Dans un discours prononcé à Oslo, le 28 août 1990, Vaclav Havel, alors président de la Tchécoslovaquie, explicite le parcours qui conduit à la haine collective. Quelques phrases, concises,
précises, qui préfigurent beaucoup…

« Les peuples d’Europe occidentale (…) ont l’impression justifiée d’avoir subi un préjudice historique. Le sentiment hypertrophié d’avoir été lésé, caractéristique de la haine, y trouve donc
logiquement un terrain favorable.

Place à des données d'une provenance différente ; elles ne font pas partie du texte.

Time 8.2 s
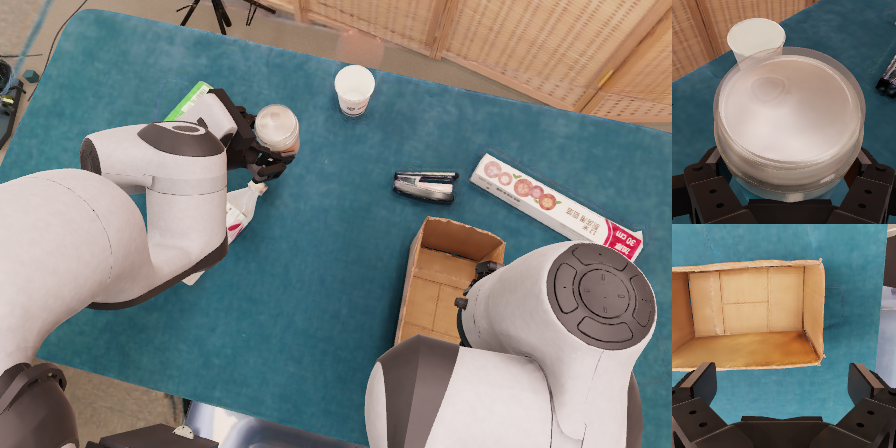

Le système totalitaire, qui a régné pendant longtemps dans ces pays, avait tendance à tout uniformiser, à tout rendre identique et, de ce fait, pendant des
décennies, il a réprimé toute expression d’autonomie ou, pourrait-on dire, tout « particularisme » des nations soumises. (…) Comment s’étonner donc que, au moment de leur libération, ces peuples
aient perçu leurs différences respectives d’une manières aiguë ? Et comment ne pas s’étonner de cette différence, invisible durant des années, jamais vécue et jamais mentalement assimilée ?
Débarrassés de notre uniforme et de nos masques, nous nous regardons pour la première fois mutuellement dans les yeux ; Et cette sorte de choc de notre « différence » qui se produit, peut favoriser
l’apparition d’un rejet collectif, capable de se transformer, sans certaines conditions, en haine collective. »

(« L’Amour et la vérité doivent triompher de la haine et du mensonge », Vaclav Havel, éditions de l’Aube, 2007, p. 69).